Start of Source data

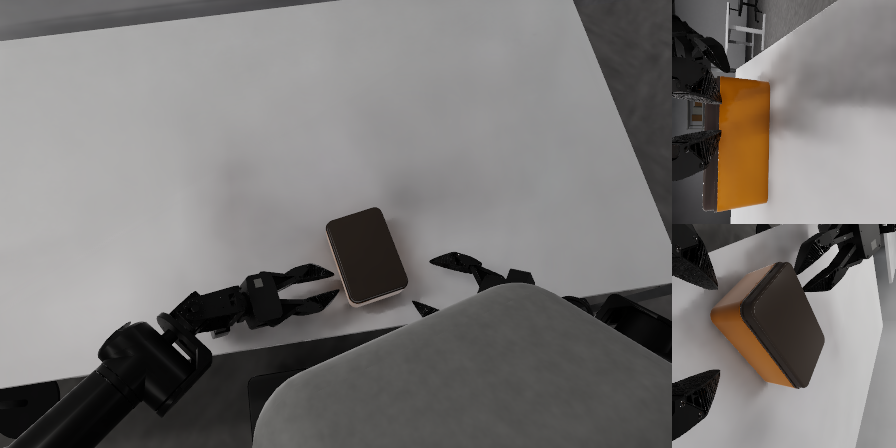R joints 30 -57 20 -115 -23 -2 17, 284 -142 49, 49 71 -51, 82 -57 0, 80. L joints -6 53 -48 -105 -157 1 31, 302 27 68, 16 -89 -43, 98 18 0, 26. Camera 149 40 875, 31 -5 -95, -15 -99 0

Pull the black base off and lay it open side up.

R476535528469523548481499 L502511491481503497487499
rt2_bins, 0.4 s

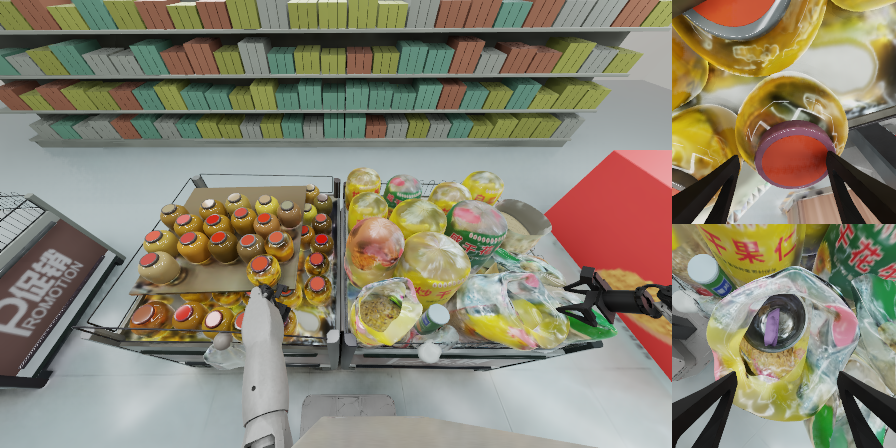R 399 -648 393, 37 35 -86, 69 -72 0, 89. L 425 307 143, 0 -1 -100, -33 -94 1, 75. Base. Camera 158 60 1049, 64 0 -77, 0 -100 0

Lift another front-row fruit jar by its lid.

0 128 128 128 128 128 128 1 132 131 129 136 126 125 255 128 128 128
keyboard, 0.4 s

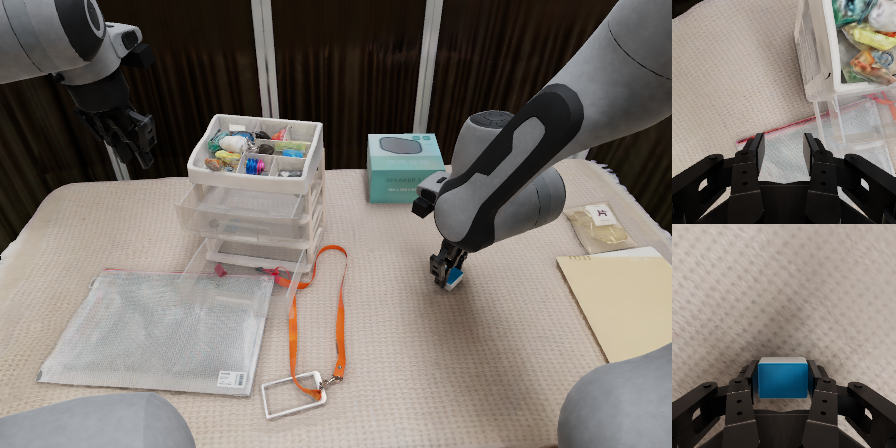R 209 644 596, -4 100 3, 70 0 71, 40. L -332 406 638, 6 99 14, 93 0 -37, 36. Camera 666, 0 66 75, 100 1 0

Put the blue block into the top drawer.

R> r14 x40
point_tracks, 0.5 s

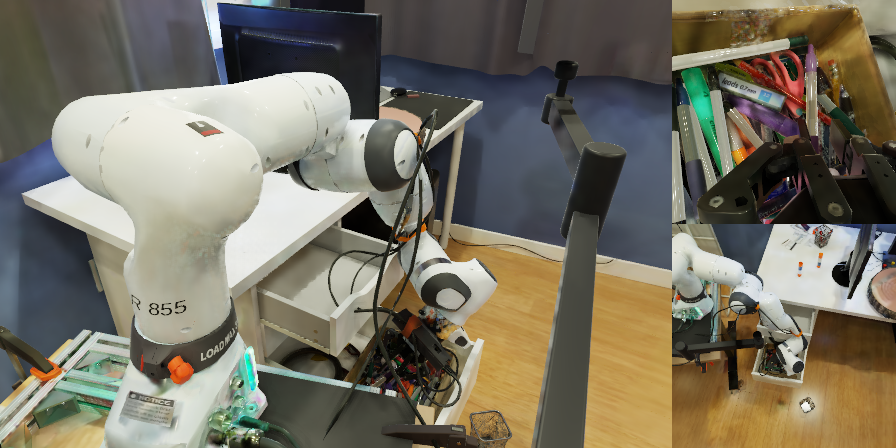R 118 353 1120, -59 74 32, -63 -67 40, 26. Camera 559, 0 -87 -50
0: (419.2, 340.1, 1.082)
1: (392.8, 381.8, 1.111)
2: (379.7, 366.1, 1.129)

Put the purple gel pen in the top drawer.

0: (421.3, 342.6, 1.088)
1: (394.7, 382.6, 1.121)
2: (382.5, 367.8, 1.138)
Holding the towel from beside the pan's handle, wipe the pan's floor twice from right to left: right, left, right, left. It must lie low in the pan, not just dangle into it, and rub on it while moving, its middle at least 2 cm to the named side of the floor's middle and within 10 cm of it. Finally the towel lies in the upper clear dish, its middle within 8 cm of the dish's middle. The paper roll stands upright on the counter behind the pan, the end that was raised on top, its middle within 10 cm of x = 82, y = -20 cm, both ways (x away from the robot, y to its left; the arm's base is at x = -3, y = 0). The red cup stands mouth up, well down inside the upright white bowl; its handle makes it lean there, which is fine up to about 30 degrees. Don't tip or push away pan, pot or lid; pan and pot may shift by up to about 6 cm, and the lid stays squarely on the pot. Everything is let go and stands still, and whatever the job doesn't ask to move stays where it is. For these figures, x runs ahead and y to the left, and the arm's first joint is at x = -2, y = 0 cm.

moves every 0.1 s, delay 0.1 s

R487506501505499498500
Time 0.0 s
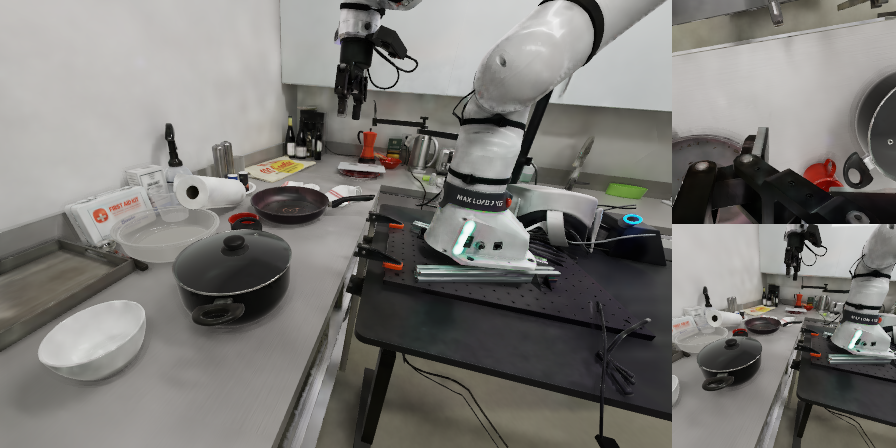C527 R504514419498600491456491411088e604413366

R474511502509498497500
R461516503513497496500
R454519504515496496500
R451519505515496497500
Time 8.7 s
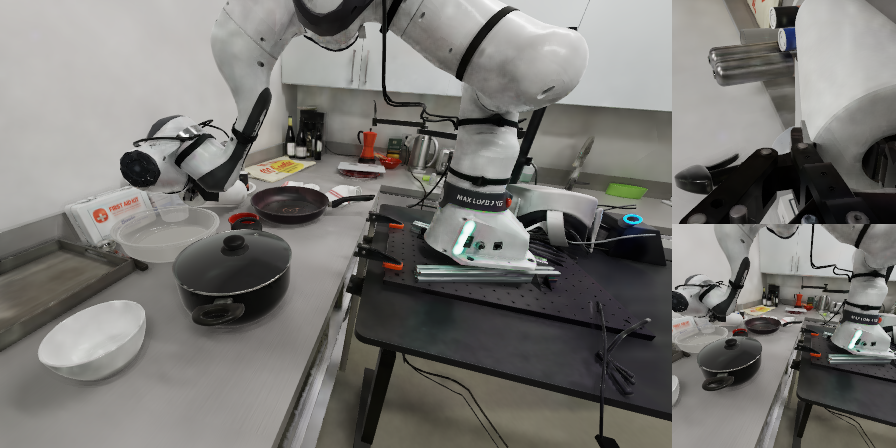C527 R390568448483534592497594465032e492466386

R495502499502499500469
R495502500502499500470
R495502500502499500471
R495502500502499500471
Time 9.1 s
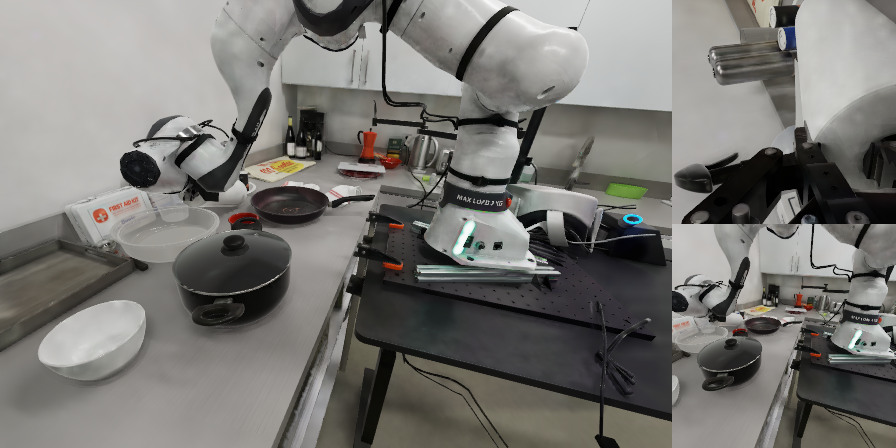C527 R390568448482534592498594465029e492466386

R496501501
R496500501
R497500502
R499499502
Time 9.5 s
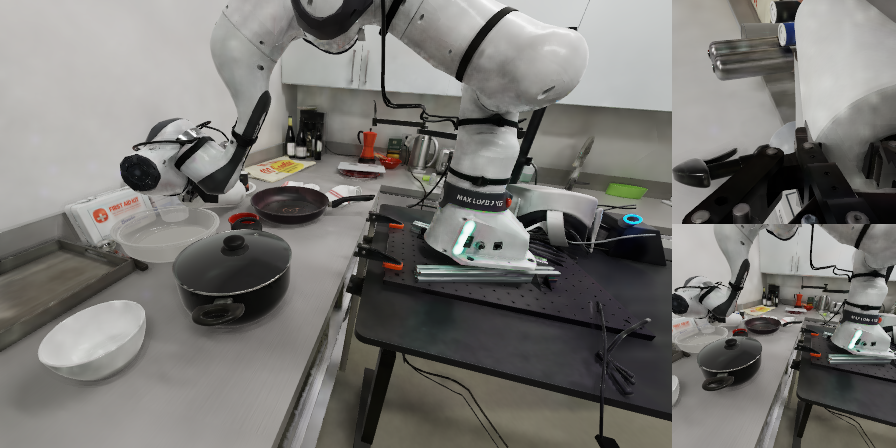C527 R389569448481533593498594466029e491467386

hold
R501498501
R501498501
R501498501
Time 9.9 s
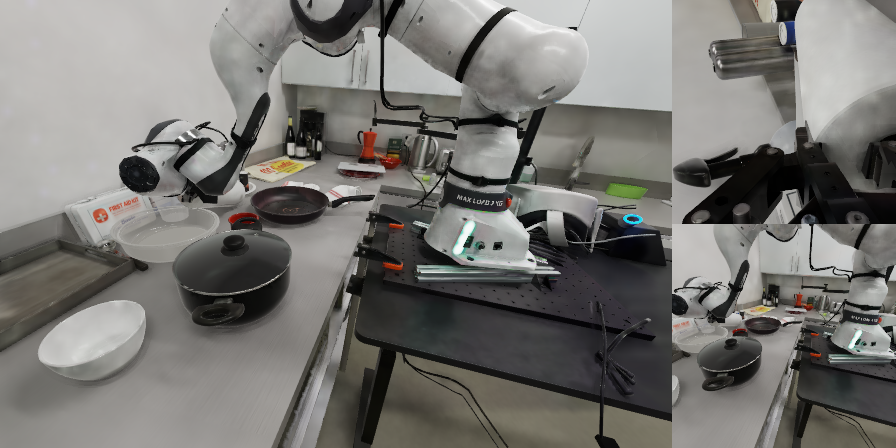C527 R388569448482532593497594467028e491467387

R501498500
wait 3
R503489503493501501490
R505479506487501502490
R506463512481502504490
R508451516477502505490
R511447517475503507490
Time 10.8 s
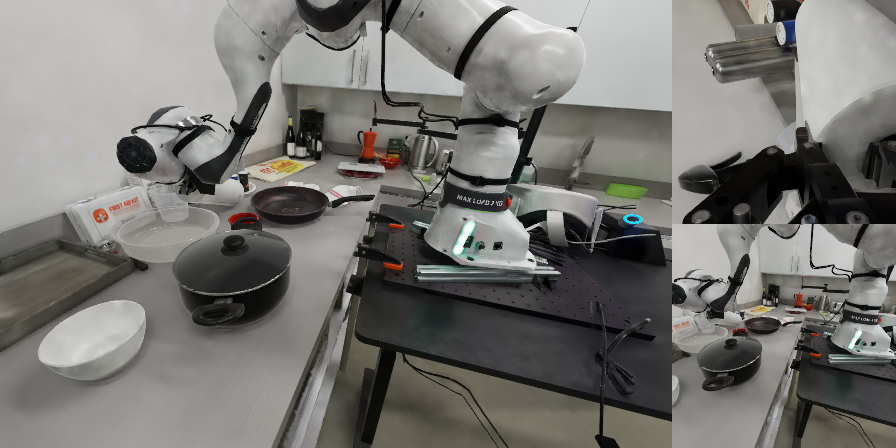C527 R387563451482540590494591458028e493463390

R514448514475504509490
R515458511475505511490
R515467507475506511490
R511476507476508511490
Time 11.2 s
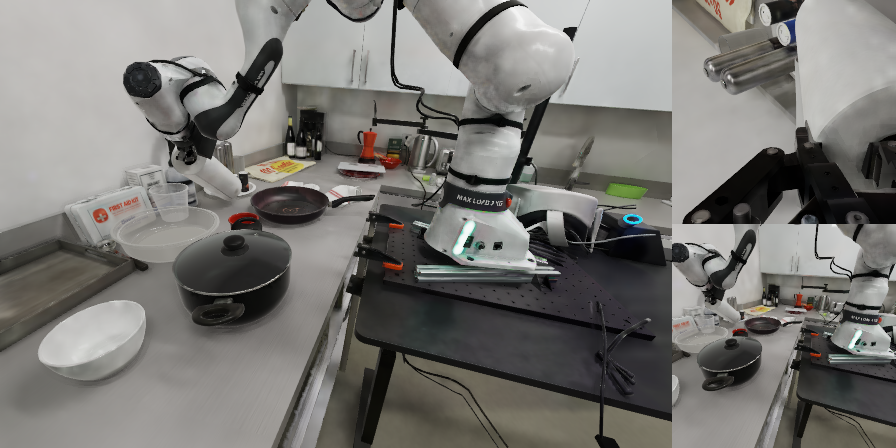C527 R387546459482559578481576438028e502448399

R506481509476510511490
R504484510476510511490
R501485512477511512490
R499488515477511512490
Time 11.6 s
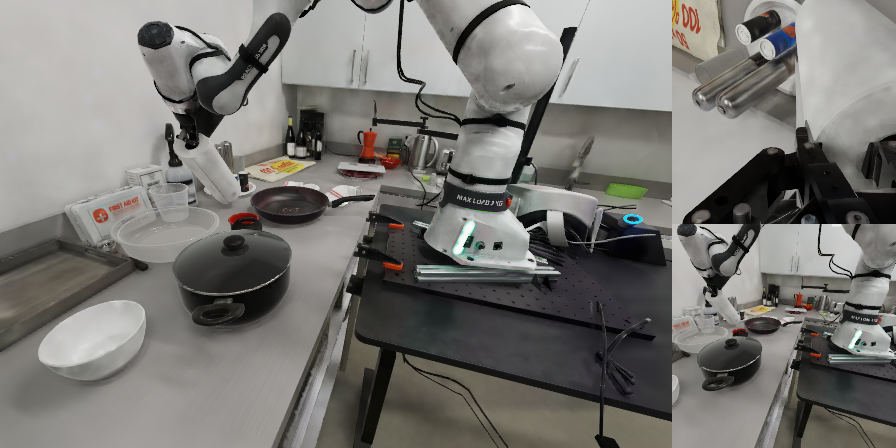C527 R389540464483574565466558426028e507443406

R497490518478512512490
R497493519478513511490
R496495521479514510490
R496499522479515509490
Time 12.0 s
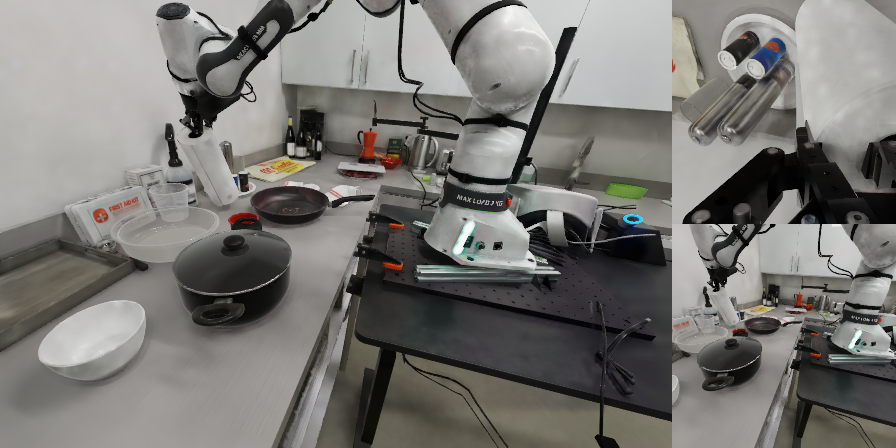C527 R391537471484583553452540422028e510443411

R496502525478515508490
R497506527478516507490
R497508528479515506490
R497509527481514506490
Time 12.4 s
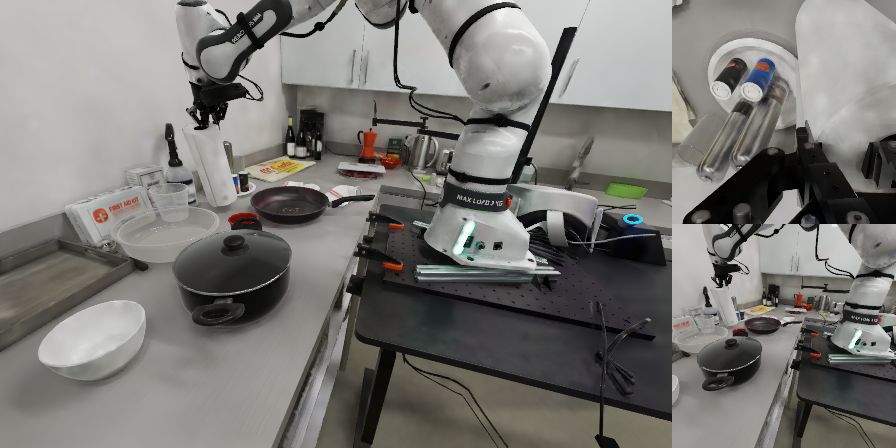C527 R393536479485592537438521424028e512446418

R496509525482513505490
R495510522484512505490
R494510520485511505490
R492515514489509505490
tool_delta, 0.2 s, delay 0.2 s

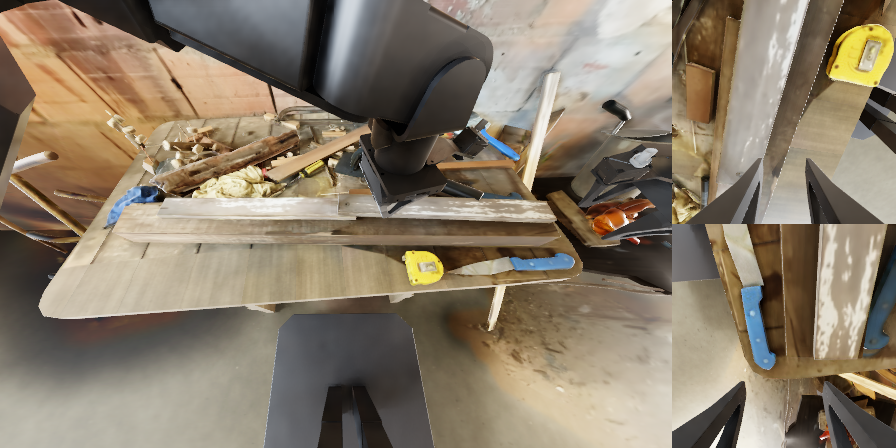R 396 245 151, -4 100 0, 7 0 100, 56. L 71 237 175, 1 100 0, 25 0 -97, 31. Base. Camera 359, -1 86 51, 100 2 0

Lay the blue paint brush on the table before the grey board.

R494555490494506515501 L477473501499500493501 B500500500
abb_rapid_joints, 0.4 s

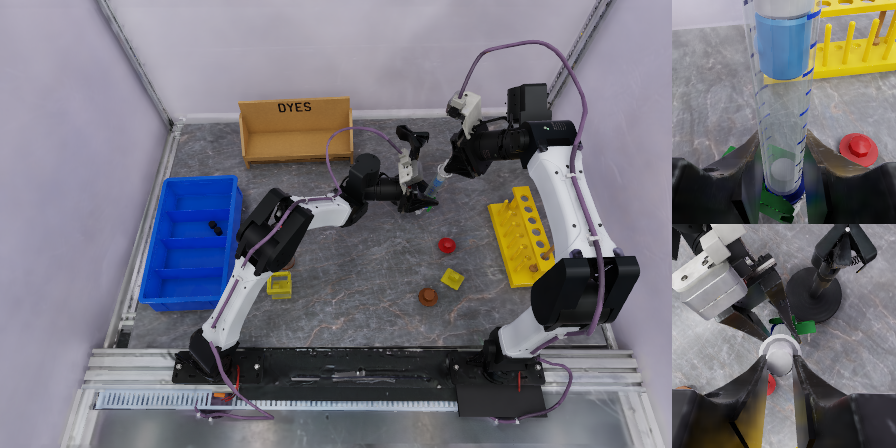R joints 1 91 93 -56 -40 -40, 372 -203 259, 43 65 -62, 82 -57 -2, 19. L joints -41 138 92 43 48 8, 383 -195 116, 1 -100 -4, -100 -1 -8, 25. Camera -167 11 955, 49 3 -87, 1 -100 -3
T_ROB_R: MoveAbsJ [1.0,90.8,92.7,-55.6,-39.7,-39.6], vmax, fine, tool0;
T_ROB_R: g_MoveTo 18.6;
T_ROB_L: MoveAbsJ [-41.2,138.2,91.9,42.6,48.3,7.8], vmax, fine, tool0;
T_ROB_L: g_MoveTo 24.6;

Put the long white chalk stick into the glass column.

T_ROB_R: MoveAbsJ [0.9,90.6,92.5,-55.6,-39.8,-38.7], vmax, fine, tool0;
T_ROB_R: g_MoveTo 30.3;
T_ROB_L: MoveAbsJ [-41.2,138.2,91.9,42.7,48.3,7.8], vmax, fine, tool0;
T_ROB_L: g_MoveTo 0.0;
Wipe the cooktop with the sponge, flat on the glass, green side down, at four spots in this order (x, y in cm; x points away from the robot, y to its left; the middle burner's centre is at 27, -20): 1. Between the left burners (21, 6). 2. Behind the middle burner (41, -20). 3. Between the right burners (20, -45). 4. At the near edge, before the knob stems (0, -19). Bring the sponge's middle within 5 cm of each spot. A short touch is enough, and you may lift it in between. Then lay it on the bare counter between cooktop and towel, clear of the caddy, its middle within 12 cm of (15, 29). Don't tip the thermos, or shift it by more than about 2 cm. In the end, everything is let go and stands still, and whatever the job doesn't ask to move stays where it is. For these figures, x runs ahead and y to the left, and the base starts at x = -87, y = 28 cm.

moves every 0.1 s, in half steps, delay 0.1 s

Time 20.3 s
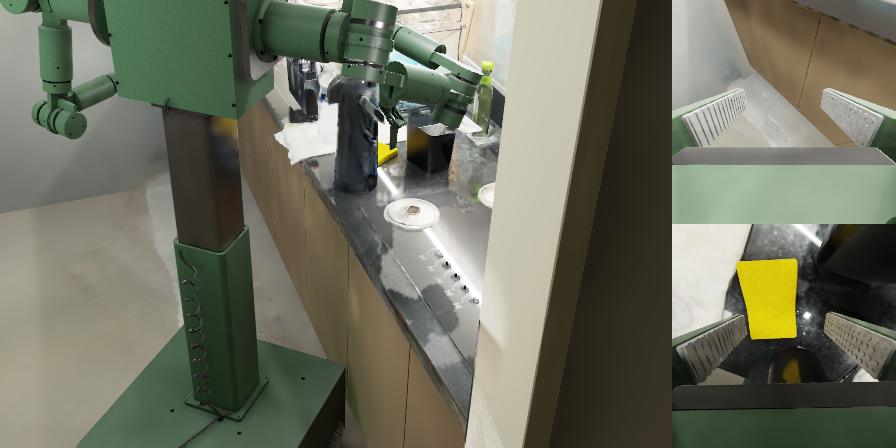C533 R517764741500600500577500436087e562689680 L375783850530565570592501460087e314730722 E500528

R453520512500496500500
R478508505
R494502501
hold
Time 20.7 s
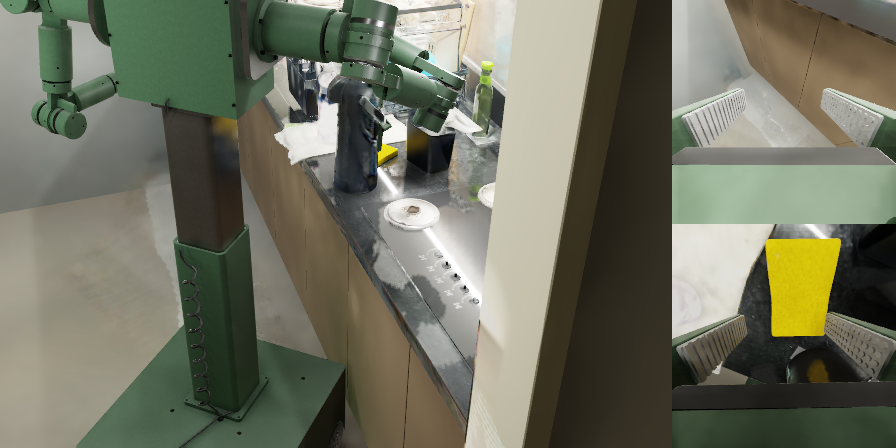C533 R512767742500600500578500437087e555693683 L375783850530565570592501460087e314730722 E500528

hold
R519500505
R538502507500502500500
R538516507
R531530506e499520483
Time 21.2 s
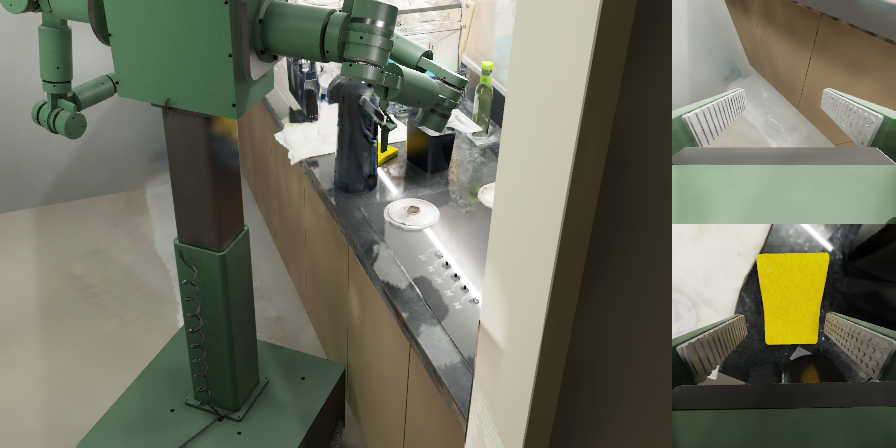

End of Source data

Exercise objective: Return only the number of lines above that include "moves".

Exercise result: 2